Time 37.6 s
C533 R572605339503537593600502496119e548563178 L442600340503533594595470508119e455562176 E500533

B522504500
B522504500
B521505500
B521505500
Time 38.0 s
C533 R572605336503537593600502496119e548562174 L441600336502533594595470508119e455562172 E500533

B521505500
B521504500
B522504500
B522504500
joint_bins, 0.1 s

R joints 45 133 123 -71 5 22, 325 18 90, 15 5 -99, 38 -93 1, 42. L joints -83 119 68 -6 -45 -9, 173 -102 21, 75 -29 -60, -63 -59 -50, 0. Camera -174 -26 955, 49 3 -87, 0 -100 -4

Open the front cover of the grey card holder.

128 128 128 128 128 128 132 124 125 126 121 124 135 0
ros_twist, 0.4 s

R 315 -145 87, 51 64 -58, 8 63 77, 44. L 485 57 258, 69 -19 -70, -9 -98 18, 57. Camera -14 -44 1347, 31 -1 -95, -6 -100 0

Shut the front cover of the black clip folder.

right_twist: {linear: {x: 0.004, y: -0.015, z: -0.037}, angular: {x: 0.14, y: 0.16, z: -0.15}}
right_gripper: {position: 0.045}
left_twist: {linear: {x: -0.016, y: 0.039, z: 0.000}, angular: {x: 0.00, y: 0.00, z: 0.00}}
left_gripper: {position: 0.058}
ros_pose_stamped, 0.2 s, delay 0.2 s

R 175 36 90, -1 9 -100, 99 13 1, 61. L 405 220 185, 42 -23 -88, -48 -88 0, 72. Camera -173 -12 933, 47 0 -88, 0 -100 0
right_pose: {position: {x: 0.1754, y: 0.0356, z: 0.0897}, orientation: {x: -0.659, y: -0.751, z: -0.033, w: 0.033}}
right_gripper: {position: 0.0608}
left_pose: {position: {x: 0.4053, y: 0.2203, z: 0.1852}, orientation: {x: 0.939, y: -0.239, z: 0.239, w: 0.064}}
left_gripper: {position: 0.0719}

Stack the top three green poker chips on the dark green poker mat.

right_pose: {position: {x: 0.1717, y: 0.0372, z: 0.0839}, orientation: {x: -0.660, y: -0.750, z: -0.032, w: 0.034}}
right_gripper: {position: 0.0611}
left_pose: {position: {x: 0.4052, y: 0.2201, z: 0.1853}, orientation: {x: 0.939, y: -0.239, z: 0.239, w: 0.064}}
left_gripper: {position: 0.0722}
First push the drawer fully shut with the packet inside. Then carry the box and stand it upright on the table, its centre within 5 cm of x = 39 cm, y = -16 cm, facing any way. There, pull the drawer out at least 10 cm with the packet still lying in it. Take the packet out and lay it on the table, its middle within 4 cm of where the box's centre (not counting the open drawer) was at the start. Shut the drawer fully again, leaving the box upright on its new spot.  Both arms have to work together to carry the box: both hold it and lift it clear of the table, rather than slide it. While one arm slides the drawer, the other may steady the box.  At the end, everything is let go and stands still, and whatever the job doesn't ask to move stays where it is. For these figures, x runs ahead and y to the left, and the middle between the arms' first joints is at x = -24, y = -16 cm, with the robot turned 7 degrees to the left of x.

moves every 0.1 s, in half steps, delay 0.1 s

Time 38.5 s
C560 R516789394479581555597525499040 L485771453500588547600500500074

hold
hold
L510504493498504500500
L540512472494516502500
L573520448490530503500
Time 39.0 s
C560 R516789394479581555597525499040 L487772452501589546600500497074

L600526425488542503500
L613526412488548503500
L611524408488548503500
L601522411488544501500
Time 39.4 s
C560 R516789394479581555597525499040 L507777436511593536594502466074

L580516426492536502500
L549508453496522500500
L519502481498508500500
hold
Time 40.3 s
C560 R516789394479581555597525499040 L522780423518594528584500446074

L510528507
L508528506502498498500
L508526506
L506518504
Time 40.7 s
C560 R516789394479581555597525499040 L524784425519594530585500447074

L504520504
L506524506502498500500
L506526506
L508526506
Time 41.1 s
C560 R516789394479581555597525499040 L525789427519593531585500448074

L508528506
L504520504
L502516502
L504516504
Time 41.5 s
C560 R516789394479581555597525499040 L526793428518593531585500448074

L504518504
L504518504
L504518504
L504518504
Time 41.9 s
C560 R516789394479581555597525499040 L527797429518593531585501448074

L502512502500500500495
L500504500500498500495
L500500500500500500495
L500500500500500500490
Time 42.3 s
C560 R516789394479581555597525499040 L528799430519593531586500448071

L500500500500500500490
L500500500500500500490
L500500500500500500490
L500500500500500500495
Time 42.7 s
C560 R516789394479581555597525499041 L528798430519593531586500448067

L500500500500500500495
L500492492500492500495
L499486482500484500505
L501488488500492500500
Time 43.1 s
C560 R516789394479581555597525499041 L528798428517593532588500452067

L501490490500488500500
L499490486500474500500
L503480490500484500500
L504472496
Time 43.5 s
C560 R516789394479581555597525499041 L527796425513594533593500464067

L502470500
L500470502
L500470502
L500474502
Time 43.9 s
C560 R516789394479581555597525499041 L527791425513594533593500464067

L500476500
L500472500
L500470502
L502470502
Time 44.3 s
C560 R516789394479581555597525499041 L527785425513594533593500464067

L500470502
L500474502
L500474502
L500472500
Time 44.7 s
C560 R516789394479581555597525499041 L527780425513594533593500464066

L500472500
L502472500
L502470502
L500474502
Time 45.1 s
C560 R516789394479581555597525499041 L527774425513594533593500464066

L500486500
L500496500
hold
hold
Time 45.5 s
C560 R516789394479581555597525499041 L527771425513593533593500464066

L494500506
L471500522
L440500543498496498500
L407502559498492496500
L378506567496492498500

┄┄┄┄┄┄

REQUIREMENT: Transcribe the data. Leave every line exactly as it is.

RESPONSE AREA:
Time 37.6 s
C533 R572605339503537593600502496119e548563178 L442600340503533594595470508119e455562176 E500533

B522504500
B522504500
B521505500
B521505500
Time 38.0 s
C533 R572605336503537593600502496119e548562174 L441600336502533594595470508119e455562172 E500533

B521505500
B521504500
B522504500
B522504500
joint_bins, 0.1 s

R joints 45 133 123 -71 5 22, 325 18 90, 15 5 -99, 38 -93 1, 42. L joints -83 119 68 -6 -45 -9, 173 -102 21, 75 -29 -60, -63 -59 -50, 0. Camera -174 -26 955, 49 3 -87, 0 -100 -4

Open the front cover of the grey card holder.

128 128 128 128 128 128 132 124 125 126 121 124 135 0
ros_twist, 0.4 s

R 315 -145 87, 51 64 -58, 8 63 77, 44. L 485 57 258, 69 -19 -70, -9 -98 18, 57. Camera -14 -44 1347, 31 -1 -95, -6 -100 0

Shut the front cover of the black clip folder.

right_twist: {linear: {x: 0.004, y: -0.015, z: -0.037}, angular: {x: 0.14, y: 0.16, z: -0.15}}
right_gripper: {position: 0.045}
left_twist: {linear: {x: -0.016, y: 0.039, z: 0.000}, angular: {x: 0.00, y: 0.00, z: 0.00}}
left_gripper: {position: 0.058}
ros_pose_stamped, 0.2 s, delay 0.2 s

R 175 36 90, -1 9 -100, 99 13 1, 61. L 405 220 185, 42 -23 -88, -48 -88 0, 72. Camera -173 -12 933, 47 0 -88, 0 -100 0
right_pose: {position: {x: 0.1754, y: 0.0356, z: 0.0897}, orientation: {x: -0.659, y: -0.751, z: -0.033, w: 0.033}}
right_gripper: {position: 0.0608}
left_pose: {position: {x: 0.4053, y: 0.2203, z: 0.1852}, orientation: {x: 0.939, y: -0.239, z: 0.239, w: 0.064}}
left_gripper: {position: 0.0719}

Stack the top three green poker chips on the dark green poker mat.

right_pose: {position: {x: 0.1717, y: 0.0372, z: 0.0839}, orientation: {x: -0.660, y: -0.750, z: -0.032, w: 0.034}}
right_gripper: {position: 0.0611}
left_pose: {position: {x: 0.4052, y: 0.2201, z: 0.1853}, orientation: {x: 0.939, y: -0.239, z: 0.239, w: 0.064}}
left_gripper: {position: 0.0722}
First push the drawer fully shut with the packet inside. Then carry the box and stand it upright on the table, its centre within 5 cm of x = 39 cm, y = -16 cm, facing any way. There, pull the drawer out at least 10 cm with the packet still lying in it. Take the packet out and lay it on the table, its middle within 4 cm of where the box's centre (not counting the open drawer) was at the start. Shut the drawer fully again, leaving the box upright on its new spot.  Both arms have to work together to carry the box: both hold it and lift it clear of the table, rather than slide it. While one arm slides the drawer, the other may steady the box.  At the end, everything is let go and stands still, and whatever the job doesn't ask to move stays where it is. For these figures, x runs ahead and y to the left, and the middle between the arms' first joints is at x = -24, y = -16 cm, with the robot turned 7 degrees to the left of x.

moves every 0.1 s, in half steps, delay 0.1 s

Time 38.5 s
C560 R516789394479581555597525499040 L485771453500588547600500500074

hold
hold
L510504493498504500500
L540512472494516502500
L573520448490530503500
Time 39.0 s
C560 R516789394479581555597525499040 L487772452501589546600500497074

L600526425488542503500
L613526412488548503500
L611524408488548503500
L601522411488544501500
Time 39.4 s
C560 R516789394479581555597525499040 L507777436511593536594502466074

L580516426492536502500
L549508453496522500500
L519502481498508500500
hold
Time 40.3 s
C560 R516789394479581555597525499040 L522780423518594528584500446074

L510528507
L508528506502498498500
L508526506
L506518504
Time 40.7 s
C560 R516789394479581555597525499040 L524784425519594530585500447074

L504520504
L506524506502498500500
L506526506
L508526506
Time 41.1 s
C560 R516789394479581555597525499040 L525789427519593531585500448074

L508528506
L504520504
L502516502
L504516504
Time 41.5 s
C560 R516789394479581555597525499040 L526793428518593531585500448074

L504518504
L504518504
L504518504
L504518504
Time 41.9 s
C560 R516789394479581555597525499040 L527797429518593531585501448074

L502512502500500500495
L500504500500498500495
L500500500500500500495
L500500500500500500490
Time 42.3 s
C560 R516789394479581555597525499040 L528799430519593531586500448071

L500500500500500500490
L500500500500500500490
L500500500500500500490
L500500500500500500495
Time 42.7 s
C560 R516789394479581555597525499041 L528798430519593531586500448067

L500500500500500500495
L500492492500492500495
L499486482500484500505
L501488488500492500500
Time 43.1 s
C560 R516789394479581555597525499041 L528798428517593532588500452067

L501490490500488500500
L499490486500474500500
L503480490500484500500
L504472496
Time 43.5 s
C560 R516789394479581555597525499041 L527796425513594533593500464067

L502470500
L500470502
L500470502
L500474502
Time 43.9 s
C560 R516789394479581555597525499041 L527791425513594533593500464067

L500476500
L500472500
L500470502
L502470502
Time 44.3 s
C560 R516789394479581555597525499041 L527785425513594533593500464067

L500470502
L500474502
L500474502
L500472500
Time 44.7 s
C560 R516789394479581555597525499041 L527780425513594533593500464066

L500472500
L502472500
L502470502
L500474502
Time 45.1 s
C560 R516789394479581555597525499041 L527774425513594533593500464066

L500486500
L500496500
hold
hold
Time 45.5 s
C560 R516789394479581555597525499041 L527771425513593533593500464066

L494500506
L471500522
L440500543498496498500
L407502559498492496500
L378506567496492498500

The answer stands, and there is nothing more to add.